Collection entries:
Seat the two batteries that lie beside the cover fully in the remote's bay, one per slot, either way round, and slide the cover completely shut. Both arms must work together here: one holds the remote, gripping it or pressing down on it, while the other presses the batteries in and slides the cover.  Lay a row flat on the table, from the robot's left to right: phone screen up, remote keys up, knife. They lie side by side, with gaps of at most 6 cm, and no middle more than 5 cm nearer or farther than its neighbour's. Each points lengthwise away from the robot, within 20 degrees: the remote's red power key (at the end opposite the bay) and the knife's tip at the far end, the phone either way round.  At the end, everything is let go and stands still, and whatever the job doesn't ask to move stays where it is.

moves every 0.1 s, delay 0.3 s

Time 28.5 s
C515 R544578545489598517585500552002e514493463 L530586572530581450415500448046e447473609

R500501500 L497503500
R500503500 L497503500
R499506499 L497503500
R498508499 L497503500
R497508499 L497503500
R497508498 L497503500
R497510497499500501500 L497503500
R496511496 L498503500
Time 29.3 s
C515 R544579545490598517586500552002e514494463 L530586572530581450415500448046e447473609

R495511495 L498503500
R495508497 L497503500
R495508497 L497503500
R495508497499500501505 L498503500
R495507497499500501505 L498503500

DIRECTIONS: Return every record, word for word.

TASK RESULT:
Seat the two batteries that lie beside the cover fully in the remote's bay, one per slot, either way round, and slide the cover completely shut. Both arms must work together here: one holds the remote, gripping it or pressing down on it, while the other presses the batteries in and slides the cover.  Lay a row flat on the table, from the robot's left to right: phone screen up, remote keys up, knife. They lie side by side, with gaps of at most 6 cm, and no middle more than 5 cm nearer or farther than its neighbour's. Each points lengthwise away from the robot, within 20 degrees: the remote's red power key (at the end opposite the bay) and the knife's tip at the far end, the phone either way round.  At the end, everything is let go and stands still, and whatever the job doesn't ask to move stays where it is.

moves every 0.1 s, delay 0.3 s

Time 28.5 s
C515 R544578545489598517585500552002e514493463 L530586572530581450415500448046e447473609

R500501500 L497503500
R500503500 L497503500
R499506499 L497503500
R498508499 L497503500
R497508499 L497503500
R497508498 L497503500
R497510497499500501500 L497503500
R496511496 L498503500
Time 29.3 s
C515 R544579545490598517586500552002e514494463 L530586572530581450415500448046e447473609

R495511495 L498503500
R495508497 L497503500
R495508497 L497503500
R495508497499500501505 L498503500
R495507497499500501505 L498503500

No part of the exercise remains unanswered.